High-resolution in situ AFM was used to study the adsorption of amelogenins onto the (100) face of single-crystal HAP. The crystals were large enough and smooth enough to allow the simultaneous determination of adsorbate quaternary species, adsorption amounts, and adsorption microstructures in real time. Although DLS shows that amelogenin exists as monodisperse nanospheres in solution at pH 8.0, the nanospheres disassembled onto the HAP surface to form oligomeric adsorbates. The surface-triggered disassembly mechanism reverses the process of oligomer self-assembly to form nanospheres. The adsorption behavior of rp(H)M180 is strikingly different than that of rpM179 even though the two proteins differ by a small histidine tag at the N-terminus. The adsorption of rp(H)M180 involves higher oligomer–oligomer binding energies, the formation of island morphologies, and the adsorption of a complete second protein layer. We propose that the histidine tag promotes oligomer–oligomer binding interactions by changing the protein charge and promoting imidazole ring-stacking interactions. These interactions lead to time-dependent increases in oligomer–oligomer binding that greatly reduce the disassembly kinetics in aged solutions. Our use of AFM to observe nanosphere disassembly, identify the adsorbate species, and quantify adsorption kinetics on HAP (100) has led to important insights on how self-assembled protein structures interact at surfaces and how small changes in the protein sequence can affect those interactions.

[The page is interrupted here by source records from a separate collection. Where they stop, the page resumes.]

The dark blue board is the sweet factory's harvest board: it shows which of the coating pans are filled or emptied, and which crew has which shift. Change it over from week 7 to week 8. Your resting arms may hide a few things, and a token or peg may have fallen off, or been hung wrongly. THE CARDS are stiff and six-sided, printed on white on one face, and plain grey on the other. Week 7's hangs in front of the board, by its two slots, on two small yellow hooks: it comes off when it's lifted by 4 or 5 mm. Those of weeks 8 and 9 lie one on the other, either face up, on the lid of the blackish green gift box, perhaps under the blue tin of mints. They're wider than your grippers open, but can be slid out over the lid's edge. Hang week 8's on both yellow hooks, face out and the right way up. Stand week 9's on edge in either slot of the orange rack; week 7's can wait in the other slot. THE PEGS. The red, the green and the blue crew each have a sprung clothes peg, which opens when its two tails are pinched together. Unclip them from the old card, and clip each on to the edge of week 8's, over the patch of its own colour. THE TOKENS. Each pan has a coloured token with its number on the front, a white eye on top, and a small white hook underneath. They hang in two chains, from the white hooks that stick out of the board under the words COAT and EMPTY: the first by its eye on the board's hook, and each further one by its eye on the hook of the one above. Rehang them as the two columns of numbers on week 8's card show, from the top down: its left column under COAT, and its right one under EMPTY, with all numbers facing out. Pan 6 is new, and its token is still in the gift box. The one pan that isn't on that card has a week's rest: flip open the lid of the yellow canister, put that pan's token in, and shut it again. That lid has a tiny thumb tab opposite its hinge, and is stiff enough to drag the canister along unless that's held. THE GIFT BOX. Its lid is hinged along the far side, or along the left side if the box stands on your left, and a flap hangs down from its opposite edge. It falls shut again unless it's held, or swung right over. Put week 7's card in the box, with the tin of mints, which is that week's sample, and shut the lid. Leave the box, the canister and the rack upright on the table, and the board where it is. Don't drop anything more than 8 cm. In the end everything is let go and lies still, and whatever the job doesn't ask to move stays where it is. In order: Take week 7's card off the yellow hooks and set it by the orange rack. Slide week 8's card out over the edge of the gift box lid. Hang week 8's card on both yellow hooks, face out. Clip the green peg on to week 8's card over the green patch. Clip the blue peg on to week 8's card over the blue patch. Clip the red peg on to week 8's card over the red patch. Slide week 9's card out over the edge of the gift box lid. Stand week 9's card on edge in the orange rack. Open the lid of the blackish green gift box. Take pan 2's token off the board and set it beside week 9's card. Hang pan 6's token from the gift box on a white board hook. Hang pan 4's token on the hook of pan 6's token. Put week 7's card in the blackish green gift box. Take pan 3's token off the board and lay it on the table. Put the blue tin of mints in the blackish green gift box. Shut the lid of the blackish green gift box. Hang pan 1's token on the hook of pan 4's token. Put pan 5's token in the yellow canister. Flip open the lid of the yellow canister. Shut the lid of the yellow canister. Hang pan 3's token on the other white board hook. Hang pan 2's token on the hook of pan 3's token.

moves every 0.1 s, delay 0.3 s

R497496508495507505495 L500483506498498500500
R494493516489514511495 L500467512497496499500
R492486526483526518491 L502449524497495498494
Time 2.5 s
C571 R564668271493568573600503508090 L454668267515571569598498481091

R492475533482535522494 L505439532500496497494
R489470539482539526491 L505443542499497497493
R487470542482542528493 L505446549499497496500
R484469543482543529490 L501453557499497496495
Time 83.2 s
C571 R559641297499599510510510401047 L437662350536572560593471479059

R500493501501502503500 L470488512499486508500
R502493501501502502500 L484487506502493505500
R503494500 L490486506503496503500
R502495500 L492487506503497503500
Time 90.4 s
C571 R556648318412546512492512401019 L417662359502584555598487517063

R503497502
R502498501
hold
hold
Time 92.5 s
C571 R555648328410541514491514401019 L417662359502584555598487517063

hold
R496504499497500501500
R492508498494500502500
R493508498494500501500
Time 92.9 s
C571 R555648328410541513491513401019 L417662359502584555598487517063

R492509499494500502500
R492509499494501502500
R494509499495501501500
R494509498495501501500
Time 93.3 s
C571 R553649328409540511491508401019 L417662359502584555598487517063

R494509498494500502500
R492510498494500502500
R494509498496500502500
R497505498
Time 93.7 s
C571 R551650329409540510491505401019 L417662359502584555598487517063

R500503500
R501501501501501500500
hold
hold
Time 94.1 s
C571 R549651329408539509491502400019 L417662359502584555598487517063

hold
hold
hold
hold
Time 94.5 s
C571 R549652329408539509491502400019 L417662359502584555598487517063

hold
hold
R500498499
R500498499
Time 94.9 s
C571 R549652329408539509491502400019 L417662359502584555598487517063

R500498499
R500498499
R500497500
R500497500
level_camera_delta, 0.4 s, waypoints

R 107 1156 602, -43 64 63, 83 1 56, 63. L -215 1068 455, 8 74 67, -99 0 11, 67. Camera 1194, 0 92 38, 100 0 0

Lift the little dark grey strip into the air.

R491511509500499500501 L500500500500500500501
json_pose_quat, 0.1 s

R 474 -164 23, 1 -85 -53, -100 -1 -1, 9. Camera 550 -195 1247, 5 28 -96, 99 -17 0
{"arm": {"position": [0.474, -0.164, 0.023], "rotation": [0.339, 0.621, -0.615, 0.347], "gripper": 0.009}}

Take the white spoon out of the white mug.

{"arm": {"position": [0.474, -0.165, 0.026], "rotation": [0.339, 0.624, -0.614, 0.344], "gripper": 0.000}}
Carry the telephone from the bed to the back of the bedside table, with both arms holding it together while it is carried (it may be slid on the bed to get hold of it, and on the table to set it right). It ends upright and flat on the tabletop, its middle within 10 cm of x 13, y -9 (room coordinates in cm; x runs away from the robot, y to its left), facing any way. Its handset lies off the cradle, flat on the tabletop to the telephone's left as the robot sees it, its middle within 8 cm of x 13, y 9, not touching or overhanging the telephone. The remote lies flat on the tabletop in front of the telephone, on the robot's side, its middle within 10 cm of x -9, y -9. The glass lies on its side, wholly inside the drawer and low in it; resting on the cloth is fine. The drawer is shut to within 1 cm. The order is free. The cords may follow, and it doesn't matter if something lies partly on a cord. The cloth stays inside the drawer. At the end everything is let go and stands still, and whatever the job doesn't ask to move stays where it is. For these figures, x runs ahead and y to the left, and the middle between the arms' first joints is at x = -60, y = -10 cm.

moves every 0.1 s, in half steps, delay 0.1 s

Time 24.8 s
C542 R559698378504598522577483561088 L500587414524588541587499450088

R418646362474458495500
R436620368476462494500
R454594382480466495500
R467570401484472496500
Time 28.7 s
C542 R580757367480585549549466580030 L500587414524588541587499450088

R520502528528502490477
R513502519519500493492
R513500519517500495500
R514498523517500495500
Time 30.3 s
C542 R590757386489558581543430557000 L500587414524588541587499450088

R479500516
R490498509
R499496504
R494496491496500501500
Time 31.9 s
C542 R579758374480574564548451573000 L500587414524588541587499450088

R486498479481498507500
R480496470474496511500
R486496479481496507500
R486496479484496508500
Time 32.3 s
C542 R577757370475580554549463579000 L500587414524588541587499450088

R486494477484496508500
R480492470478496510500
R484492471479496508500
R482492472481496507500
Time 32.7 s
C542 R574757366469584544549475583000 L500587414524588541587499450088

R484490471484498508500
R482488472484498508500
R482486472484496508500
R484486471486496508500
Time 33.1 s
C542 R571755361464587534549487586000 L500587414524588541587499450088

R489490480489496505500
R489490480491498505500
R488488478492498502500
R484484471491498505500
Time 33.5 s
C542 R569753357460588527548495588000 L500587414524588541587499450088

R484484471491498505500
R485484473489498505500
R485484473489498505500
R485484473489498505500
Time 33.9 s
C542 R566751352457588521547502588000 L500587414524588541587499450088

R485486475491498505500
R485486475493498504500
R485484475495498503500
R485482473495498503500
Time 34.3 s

We gratefully acknowledge funding from the National Institutes of Health, NIH-NIDCH grant number DE-015347. The research was primarily performed at Pacific Northwest National Laboratory (PNNL), a facility operated by Battelle for the U.S. Department of Energy. A portion of the research was performed using EMSL, a national scientific user facility sponsored by the Department of Energy’s Office of Biological and Environmental Research, located at Pacific Northwest National Laboratory. Part of the research was performed as a user project at the Molecular Foundry, Lawrence Berkeley National Laboratory, with support from the Office of Science, Office of Basic Energy Sciences of the U.S. Department of Energy, under contract number DE-AC02-05CH11231.
The authors declare no competing financial interest.